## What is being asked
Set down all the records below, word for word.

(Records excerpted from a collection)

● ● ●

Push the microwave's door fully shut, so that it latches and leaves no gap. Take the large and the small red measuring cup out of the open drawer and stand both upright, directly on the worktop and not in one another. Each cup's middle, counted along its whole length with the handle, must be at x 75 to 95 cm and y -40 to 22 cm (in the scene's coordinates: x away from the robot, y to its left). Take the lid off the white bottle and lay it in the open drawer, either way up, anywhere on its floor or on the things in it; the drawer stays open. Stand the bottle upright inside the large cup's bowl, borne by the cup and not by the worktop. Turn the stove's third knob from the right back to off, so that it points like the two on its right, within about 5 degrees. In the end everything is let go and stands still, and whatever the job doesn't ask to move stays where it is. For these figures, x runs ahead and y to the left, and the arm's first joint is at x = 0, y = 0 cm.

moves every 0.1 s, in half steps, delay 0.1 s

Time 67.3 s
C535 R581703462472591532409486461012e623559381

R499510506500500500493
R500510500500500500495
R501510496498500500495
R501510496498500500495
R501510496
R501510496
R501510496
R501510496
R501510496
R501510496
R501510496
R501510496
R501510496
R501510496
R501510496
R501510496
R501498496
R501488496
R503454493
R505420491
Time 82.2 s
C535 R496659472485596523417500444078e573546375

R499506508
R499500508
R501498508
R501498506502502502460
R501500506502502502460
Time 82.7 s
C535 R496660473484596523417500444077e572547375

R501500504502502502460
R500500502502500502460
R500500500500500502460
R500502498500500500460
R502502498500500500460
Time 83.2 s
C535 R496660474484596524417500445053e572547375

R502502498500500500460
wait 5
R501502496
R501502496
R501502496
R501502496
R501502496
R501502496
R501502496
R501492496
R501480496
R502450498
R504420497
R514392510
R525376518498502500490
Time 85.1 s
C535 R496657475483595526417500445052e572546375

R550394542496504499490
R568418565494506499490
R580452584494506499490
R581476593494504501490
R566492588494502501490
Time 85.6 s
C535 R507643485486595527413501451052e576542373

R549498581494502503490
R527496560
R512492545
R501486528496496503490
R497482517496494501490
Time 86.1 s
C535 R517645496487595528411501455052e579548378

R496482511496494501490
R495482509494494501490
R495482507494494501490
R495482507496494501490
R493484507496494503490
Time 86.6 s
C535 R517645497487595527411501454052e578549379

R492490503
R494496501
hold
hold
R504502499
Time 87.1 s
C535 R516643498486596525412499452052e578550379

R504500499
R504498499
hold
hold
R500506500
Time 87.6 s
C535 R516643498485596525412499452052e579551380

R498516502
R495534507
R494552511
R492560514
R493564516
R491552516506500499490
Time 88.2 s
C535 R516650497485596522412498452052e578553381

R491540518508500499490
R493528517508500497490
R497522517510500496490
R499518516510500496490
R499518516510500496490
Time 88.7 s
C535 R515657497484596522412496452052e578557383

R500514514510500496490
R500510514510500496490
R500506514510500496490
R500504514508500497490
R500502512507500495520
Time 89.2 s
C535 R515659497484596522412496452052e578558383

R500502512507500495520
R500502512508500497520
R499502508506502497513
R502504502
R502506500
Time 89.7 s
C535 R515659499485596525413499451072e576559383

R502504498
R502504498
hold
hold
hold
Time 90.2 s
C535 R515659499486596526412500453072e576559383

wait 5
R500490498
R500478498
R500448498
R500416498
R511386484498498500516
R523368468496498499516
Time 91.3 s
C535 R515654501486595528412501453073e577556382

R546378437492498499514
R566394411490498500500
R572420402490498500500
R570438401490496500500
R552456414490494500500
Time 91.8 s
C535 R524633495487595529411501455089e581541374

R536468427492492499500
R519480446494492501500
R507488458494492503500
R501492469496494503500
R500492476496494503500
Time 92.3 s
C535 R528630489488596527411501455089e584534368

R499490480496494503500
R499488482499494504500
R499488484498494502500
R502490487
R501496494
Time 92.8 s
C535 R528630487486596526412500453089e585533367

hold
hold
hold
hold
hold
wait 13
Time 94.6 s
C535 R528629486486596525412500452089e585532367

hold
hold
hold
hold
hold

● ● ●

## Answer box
Push the microwave's door fully shut, so that it latches and leaves no gap. Take the large and the small red measuring cup out of the open drawer and stand both upright, directly on the worktop and not in one another. Each cup's middle, counted along its whole length with the handle, must be at x 75 to 95 cm and y -40 to 22 cm (in the scene's coordinates: x away from the robot, y to its left). Take the lid off the white bottle and lay it in the open drawer, either way up, anywhere on its floor or on the things in it; the drawer stays open. Stand the bottle upright inside the large cup's bowl, borne by the cup and not by the worktop. Turn the stove's third knob from the right back to off, so that it points like the two on its right, within about 5 degrees. In the end everything is let go and stands still, and whatever the job doesn't ask to move stays where it is. For these figures, x runs ahead and y to the left, and the arm's first joint is at x = 0, y = 0 cm.

moves every 0.1 s, in half steps, delay 0.1 s

Time 67.3 s
C535 R581703462472591532409486461012e623559381

R499510506500500500493
R500510500500500500495
R501510496498500500495
R501510496498500500495
R501510496
R501510496
R501510496
R501510496
R501510496
R501510496
R501510496
R501510496
R501510496
R501510496
R501510496
R501510496
R501498496
R501488496
R503454493
R505420491
Time 82.2 s
C535 R496659472485596523417500444078e573546375

R499506508
R499500508
R501498508
R501498506502502502460
R501500506502502502460
Time 82.7 s
C535 R496660473484596523417500444077e572547375

R501500504502502502460
R500500502502500502460
R500500500500500502460
R500502498500500500460
R502502498500500500460
Time 83.2 s
C535 R496660474484596524417500445053e572547375

R502502498500500500460
wait 5
R501502496
R501502496
R501502496
R501502496
R501502496
R501502496
R501502496
R501492496
R501480496
R502450498
R504420497
R514392510
R525376518498502500490
Time 85.1 s
C535 R496657475483595526417500445052e572546375

R550394542496504499490
R568418565494506499490
R580452584494506499490
R581476593494504501490
R566492588494502501490
Time 85.6 s
C535 R507643485486595527413501451052e576542373

R549498581494502503490
R527496560
R512492545
R501486528496496503490
R497482517496494501490
Time 86.1 s
C535 R517645496487595528411501455052e579548378

R496482511496494501490
R495482509494494501490
R495482507494494501490
R495482507496494501490
R493484507496494503490
Time 86.6 s
C535 R517645497487595527411501454052e578549379

R492490503
R494496501
hold
hold
R504502499
Time 87.1 s
C535 R516643498486596525412499452052e578550379

R504500499
R504498499
hold
hold
R500506500
Time 87.6 s
C535 R516643498485596525412499452052e579551380

R498516502
R495534507
R494552511
R492560514
R493564516
R491552516506500499490
Time 88.2 s
C535 R516650497485596522412498452052e578553381

R491540518508500499490
R493528517508500497490
R497522517510500496490
R499518516510500496490
R499518516510500496490
Time 88.7 s
C535 R515657497484596522412496452052e578557383

R500514514510500496490
R500510514510500496490
R500506514510500496490
R500504514508500497490
R500502512507500495520
Time 89.2 s
C535 R515659497484596522412496452052e578558383

R500502512507500495520
R500502512508500497520
R499502508506502497513
R502504502
R502506500
Time 89.7 s
C535 R515659499485596525413499451072e576559383

R502504498
R502504498
hold
hold
hold
Time 90.2 s
C535 R515659499486596526412500453072e576559383

wait 5
R500490498
R500478498
R500448498
R500416498
R511386484498498500516
R523368468496498499516
Time 91.3 s
C535 R515654501486595528412501453073e577556382

R546378437492498499514
R566394411490498500500
R572420402490498500500
R570438401490496500500
R552456414490494500500
Time 91.8 s
C535 R524633495487595529411501455089e581541374

R536468427492492499500
R519480446494492501500
R507488458494492503500
R501492469496494503500
R500492476496494503500
Time 92.3 s
C535 R528630489488596527411501455089e584534368

R499490480496494503500
R499488482499494504500
R499488484498494502500
R502490487
R501496494
Time 92.8 s
C535 R528630487486596526412500453089e585533367

hold
hold
hold
hold
hold
wait 13
Time 94.6 s
C535 R528629486486596525412500452089e585532367

hold
hold
hold
hold
hold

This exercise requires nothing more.